Well, that was pretty much what Salvador had figured out, except for the part about the Pearl… and that was no longer news to me. There had to more to justify such an elaborate operation. “I knew it!” I exclaimed. “I knew you were getting all the good clients!”

“I handled them all,” he admitted smugly, “except for Mercedes, who you hijacked away from me in that ridiculous hot rod. I tell you Manny,” he said with another slow shake of his head, “hot rods like that just don’t look safe to me.”

He clearly didn’t know what he was talking about, especially since ‘hot rod’ is hep rather than hip, although getting it straight from Domino that he was nowhere in the stormer scene wasn’t exactly the latest word from the bird, dad. (See? Olivia was right. Practice makes perfect.)

“So, it wasn’t my fault Meche didn’t get a ticket,” I said as indignantly as I could. “You stole it!” But it was my fault she was in this fix.

“Well, it’s your fault she ended up in the forest,” Domino retorted, as if he was reading my mind, “instead of coming here right away. But… I fixed that.”

“I’m taking Meche out of this dungeon,” I said.

“Manny,” he said, very seriously, “before I found her, she spent a year out there in the Petrified Forest alone because of you!” That was bad. Very bad. But not exactly news. “By comparison,” he went on, “I’d say I’m keeping her pretty comfortable here in my ‘dungeon,’ wouldn’t you?”

I’d say he was rationalizing. But I needed information more than I needed to take pot shots. I folded my arms and asked, “One ticket for you. One for Hector. How many more do you need?”

“Oh, Manny!” Domino said, sounding a little exasperated. “We never touch the product ourselves! We sell the tickets to unfortunate souls, unable to lead ‘moral’ lives because of the crippling amounts of cash they were born into.”

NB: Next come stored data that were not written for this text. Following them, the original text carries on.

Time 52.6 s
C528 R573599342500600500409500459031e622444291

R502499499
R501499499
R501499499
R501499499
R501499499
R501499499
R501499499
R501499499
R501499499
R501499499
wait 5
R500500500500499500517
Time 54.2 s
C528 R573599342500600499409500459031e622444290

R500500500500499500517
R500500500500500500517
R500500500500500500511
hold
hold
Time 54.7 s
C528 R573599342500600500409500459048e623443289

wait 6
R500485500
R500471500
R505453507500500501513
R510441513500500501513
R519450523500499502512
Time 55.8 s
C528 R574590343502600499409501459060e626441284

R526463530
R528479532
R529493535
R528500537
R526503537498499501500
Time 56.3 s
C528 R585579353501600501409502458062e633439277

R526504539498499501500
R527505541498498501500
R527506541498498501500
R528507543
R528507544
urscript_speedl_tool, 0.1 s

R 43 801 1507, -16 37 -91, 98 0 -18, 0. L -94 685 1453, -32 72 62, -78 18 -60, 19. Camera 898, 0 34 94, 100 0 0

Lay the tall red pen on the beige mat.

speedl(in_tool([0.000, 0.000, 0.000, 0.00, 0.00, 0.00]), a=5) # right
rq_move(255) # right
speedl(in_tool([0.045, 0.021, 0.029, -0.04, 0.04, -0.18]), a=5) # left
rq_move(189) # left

I could almost see the quotes he put around moral. It was nice to have it straight from the jackass’ mouth, but I still wasn’t hearing anything all that new.

“But you could just take the tickets and leave today,” I pointed out.

“We found a way to make the Land of the Dead livable!” Was he kidding? I didn’t think so. “Why would we want to leave?” he asked. That was definitely a ‘baby, if you have to ask’ kind of question.

Domino was talking pretty freely, but there had to be more to the game than what he was saying and, I was beginning to suspect, maybe even more than he knew about himself. That suitcase Max and Charlie had been playing games with just didn’t fit, not in Domino’s version of things. I decided he wasn’t exactly the big boy he clearly thought he was. Domino probably only knew enough to play his part in the real scam. Whatever it was.

“Well,” I said, backing toward the door, “I gotta get back to trying to escape.”

Domino laughed and said, “Hey, you do that kid. Knock yourself out!” He put his little stereo headset back on as I left.

After taking a few wrong turns, I made my way back to the office where I had woken up after Domino had tucked me in.

“Hello, Mr. Mean Boss Guy,” Pugsy said.

“Would one of you children happen to have a gun?” No harm in asking, and maybe they had a convincing toy gun. Giving that to Meche might make her see how ridiculous she was being.

“Yeah, we do,” Pugsy said, “so stick ’em up.”

I put my hands up.

“He doesn’t have one,” Bibi stage-whispered to me, being too young to know playful sarcasm when she met it. “He’s such a liar.”

“Oh, yeah?” Pugsy said, turning on her. “Well, you’re stupid!”

“Your light bulbs don’t work!” Bibi retorted.

Your light bulbs all smell like boogers,” Pugsy shot back.

“Ha, ha!” Bibi taunted. “No one thinks you’re funny anymore.”

“Oh yeah?” Pugsy returned, floundering slightly. “Well, everybody in this cage is smarter than you.”